The Hollywood elite is out in force. Steven Spielberg, Martin Scorsese and Paul Thomas Anderson have recently emerged as guardians of the brightest period of the film industry, which they have ruled for several years now. The directors have united in recent days not to promote a film of their own, but to campaign for the movies made by dozens of their predecessors to continue to be screened. Turner Classic Movies (TCM), a classic film cable channel, has come under threat in times of studio austerity. In the face of the danger, the three filmmakers have joined forces to ensure that the economic crunch hatchet does not come down on one of the most popular outlets for yesterday’s movies in the United States.
The conflict originated in an office. Warner Bros. Discovery, the entertainment powerhouse that emerged from a merger in 2021, undertook a series of layoffs on June 20. Among the hundred or so dismissals announced that day were those at the head of TCM, which nurtures the catalog of classic films whose rights were acquired by mogul Ted Turner. The cable channel, launched in 1994, lost its general manager, Pola Changnon, and its chief programmer, Charles Tabesh, who had been with the channel for 25 years. The company also eliminated two-thirds of TCM’s payroll.
Although the news went largely unnoticed, it was the first of a series of cuts that will be made to the cable channel company, which was once a leading private television operator, but has recently been compelled to adapt quickly in times of on-demand content with its Max platform. The same has been happening with other studios, which have been struggling for months in an adverse economic environment and loss-making platforms in the aftermath of the pandemic. In May, Disney completed the layoff of 7,000 workers and has halted new productions. Meanwhile, Netflix has axed hundreds of employees since last year and an estimated 17,000 people in the media sector have been laid off so far in 2023, according to Business Insider.

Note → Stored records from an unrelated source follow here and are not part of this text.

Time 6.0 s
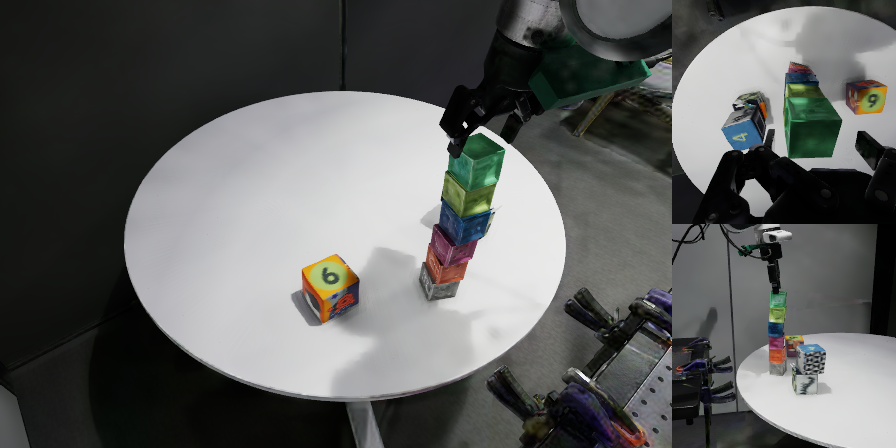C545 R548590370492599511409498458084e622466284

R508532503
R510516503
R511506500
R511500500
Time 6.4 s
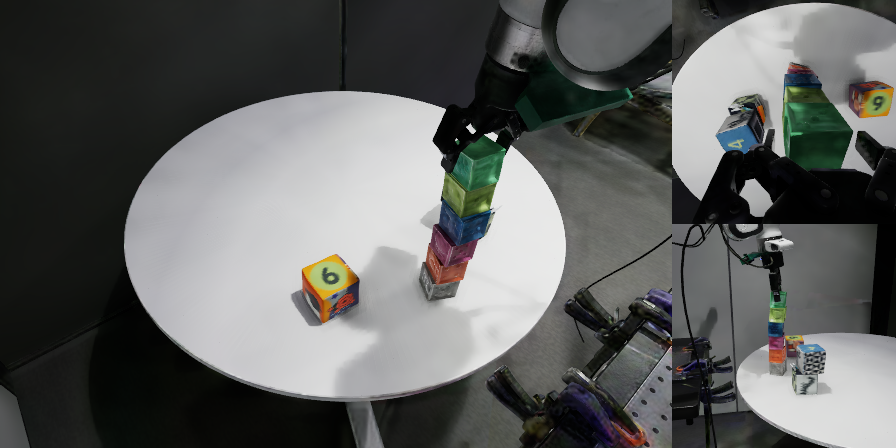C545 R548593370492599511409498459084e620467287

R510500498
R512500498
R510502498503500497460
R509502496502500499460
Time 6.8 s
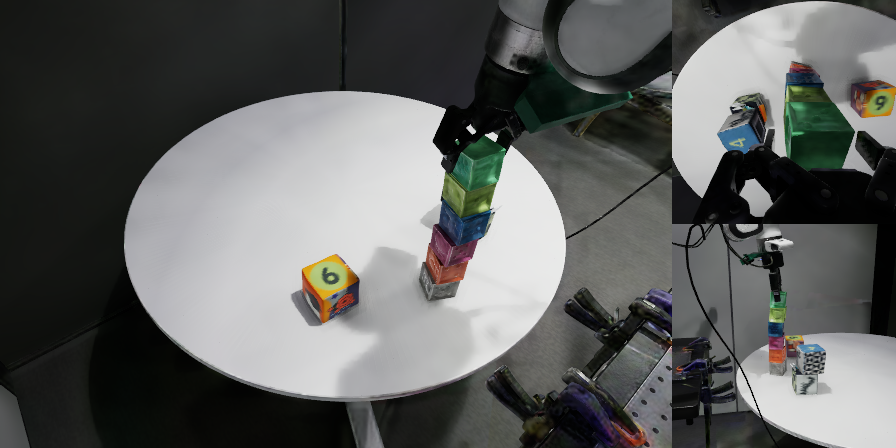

The decision threw TCM onto a path of uncertainty. The channel — a 24-hour outlet that shows films from the studios’ golden age with no commercial breaks — features cult titles, silent films, short films, foreign movies and those considered to be works of art. It was created in the mid-nineties, when the video player was a common feature in living rooms, though video clubs mostly provided new releases and premieres. The channel was just about the only option to watch weekday classics such as Citizen Kane, The Maltese Falcon, Singin’ in the Rain, Gone with the Wind (which was a victim of the new political correctness of the times), Casablanca and Gaslight, to name a few. Its broad catalog stretched back to the seventies, just before independent productions revolutionized the industry.
In a statement, Warner Bros. Discovery announced that TCM, whose funding is dependent on cable and satellite subscribers, would be headed by an executive who also manages the animation channels, Adult Swim and Cartoon Network, and family programming. “Change is never easy and can sometimes lead to a feeling of uncertainty, but I can assure you that we remain committed to this business and to the TCM brand,” Kathleen Finch, the company’s chief content officer, said in a statement.
The brief statement raised alarm bells. But the move did not go unnoticed by Steven Spielberg, Martin Scorsese and Paul Thomas Anderson, who, in addition to directing films, have devoted their careers to restoring the works and careers of creators who preceded them. Spielberg, the director of Jaws and more recently The Fabelmans, has previously been active in this regard. In 2018, he publicly condemned the decision by AT&T’s new owners to pull the plug on FilmStruck, a streaming service from TCM and The Criterion Collection, that was popular with fans of both art and classic films. Yet they are not the only ones who have spoken out. The well-known actor Ryan Reynolds tweeted that the channel is “a sacred piece of cinematic history.” “Please don’t screw it up,” the Deadpool star wrote.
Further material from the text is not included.